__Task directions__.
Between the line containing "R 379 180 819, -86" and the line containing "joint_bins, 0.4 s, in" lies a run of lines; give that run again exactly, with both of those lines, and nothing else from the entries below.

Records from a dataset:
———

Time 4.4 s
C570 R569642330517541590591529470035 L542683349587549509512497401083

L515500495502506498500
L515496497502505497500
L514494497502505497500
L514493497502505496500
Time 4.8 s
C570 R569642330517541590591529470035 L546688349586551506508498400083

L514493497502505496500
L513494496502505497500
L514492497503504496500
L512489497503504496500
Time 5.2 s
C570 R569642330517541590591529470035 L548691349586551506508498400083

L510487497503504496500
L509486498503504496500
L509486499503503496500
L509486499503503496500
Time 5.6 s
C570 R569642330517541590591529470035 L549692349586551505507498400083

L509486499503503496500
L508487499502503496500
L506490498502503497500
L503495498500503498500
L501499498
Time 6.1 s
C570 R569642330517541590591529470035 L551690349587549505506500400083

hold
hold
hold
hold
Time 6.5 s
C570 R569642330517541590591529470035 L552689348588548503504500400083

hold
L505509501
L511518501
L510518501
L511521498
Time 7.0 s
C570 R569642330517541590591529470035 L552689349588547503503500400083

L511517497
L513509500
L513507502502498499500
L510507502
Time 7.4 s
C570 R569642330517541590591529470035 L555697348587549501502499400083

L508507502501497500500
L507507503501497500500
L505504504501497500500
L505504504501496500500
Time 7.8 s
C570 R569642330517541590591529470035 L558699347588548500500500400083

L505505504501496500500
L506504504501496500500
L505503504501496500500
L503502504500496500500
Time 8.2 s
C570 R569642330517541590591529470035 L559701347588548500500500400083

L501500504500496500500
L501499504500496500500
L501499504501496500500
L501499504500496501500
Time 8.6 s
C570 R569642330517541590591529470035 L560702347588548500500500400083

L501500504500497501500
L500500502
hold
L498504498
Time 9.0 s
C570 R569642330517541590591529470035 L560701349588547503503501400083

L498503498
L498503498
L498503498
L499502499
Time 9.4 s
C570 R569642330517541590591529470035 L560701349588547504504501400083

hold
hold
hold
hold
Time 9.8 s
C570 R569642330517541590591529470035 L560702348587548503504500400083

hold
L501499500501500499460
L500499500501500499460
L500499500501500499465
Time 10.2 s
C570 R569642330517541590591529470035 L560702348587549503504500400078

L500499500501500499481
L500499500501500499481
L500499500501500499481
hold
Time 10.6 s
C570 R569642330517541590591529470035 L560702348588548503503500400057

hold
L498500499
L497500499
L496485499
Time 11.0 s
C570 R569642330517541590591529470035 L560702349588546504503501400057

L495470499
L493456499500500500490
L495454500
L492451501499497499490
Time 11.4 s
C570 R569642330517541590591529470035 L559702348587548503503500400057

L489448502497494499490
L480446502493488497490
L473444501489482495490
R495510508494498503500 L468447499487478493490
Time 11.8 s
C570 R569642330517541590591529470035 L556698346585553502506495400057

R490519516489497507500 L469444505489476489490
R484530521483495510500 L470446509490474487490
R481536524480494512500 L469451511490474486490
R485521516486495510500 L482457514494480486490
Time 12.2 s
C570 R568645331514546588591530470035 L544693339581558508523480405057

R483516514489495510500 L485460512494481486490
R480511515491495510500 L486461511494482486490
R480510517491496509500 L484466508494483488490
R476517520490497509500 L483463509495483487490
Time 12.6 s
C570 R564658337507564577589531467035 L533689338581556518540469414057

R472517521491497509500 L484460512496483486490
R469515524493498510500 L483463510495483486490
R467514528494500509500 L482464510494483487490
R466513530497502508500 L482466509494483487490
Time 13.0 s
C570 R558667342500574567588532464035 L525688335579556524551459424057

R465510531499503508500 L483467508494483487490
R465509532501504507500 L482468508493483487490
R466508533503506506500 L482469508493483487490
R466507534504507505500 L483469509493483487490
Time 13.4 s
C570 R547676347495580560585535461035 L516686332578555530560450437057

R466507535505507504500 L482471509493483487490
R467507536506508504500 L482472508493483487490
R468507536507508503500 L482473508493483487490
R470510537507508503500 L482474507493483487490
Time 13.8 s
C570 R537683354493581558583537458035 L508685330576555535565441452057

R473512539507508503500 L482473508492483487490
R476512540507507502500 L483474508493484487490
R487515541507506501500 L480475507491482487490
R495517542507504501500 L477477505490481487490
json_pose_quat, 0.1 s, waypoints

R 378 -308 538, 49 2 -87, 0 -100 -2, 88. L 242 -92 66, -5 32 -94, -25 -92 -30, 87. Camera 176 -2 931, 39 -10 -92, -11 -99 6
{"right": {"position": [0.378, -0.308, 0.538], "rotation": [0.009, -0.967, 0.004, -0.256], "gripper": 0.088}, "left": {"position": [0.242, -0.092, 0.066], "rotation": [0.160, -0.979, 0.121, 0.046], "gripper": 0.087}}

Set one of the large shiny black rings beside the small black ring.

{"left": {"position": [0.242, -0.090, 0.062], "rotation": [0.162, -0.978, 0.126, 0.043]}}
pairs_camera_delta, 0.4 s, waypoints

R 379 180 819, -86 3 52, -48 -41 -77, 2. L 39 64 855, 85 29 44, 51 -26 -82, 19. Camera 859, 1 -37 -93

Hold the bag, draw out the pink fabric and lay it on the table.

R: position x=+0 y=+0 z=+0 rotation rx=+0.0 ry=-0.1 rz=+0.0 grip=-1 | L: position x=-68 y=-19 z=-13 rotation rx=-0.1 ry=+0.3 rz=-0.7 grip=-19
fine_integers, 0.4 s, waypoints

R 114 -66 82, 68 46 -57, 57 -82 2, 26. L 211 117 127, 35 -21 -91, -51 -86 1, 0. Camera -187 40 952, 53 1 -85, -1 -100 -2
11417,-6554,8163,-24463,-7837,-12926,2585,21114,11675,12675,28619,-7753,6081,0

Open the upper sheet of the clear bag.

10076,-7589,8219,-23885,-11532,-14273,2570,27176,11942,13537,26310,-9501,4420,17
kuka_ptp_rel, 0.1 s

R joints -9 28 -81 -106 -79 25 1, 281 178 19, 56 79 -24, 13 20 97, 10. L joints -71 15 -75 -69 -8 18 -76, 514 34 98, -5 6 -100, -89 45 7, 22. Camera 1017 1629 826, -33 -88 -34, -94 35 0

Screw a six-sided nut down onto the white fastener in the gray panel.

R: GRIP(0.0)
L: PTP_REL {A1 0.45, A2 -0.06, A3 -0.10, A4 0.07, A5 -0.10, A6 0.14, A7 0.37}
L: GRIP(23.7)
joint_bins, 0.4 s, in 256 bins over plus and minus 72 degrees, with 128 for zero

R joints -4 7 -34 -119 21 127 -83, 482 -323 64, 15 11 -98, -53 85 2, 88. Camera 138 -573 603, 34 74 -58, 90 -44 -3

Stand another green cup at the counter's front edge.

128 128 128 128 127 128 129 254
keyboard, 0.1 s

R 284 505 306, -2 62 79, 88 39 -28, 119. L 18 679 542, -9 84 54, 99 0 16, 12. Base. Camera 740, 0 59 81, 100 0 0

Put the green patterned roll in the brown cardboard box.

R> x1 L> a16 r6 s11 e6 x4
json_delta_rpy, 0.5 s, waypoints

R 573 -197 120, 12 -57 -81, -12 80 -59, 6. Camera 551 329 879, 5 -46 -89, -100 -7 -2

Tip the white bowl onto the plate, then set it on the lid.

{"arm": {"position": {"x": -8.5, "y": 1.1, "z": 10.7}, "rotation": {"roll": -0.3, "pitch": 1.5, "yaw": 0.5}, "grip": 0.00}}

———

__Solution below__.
R 379 180 819, -86 3 52, -48 -41 -77, 2. L 39 64 855, 85 29 44, 51 -26 -82, 19. Camera 859, 1 -37 -93

Hold the bag, draw out the pink fabric and lay it on the table.

R: position x=+0 y=+0 z=+0 rotation rx=+0.0 ry=-0.1 rz=+0.0 grip=-1 | L: position x=-68 y=-19 z=-13 rotation rx=-0.1 ry=+0.3 rz=-0.7 grip=-19
fine_integers, 0.4 s, waypoints

R 114 -66 82, 68 46 -57, 57 -82 2, 26. L 211 117 127, 35 -21 -91, -51 -86 1, 0. Camera -187 40 952, 53 1 -85, -1 -100 -2
11417,-6554,8163,-24463,-7837,-12926,2585,21114,11675,12675,28619,-7753,6081,0

Open the upper sheet of the clear bag.

10076,-7589,8219,-23885,-11532,-14273,2570,27176,11942,13537,26310,-9501,4420,17
kuka_ptp_rel, 0.1 s

R joints -9 28 -81 -106 -79 25 1, 281 178 19, 56 79 -24, 13 20 97, 10. L joints -71 15 -75 -69 -8 18 -76, 514 34 98, -5 6 -100, -89 45 7, 22. Camera 1017 1629 826, -33 -88 -34, -94 35 0

Screw a six-sided nut down onto the white fastener in the gray panel.

R: GRIP(0.0)
L: PTP_REL {A1 0.45, A2 -0.06, A3 -0.10, A4 0.07, A5 -0.10, A6 0.14, A7 0.37}
L: GRIP(23.7)
joint_bins, 0.4 s, in 256 bins over plus and minus 72 degrees, with 128 for zero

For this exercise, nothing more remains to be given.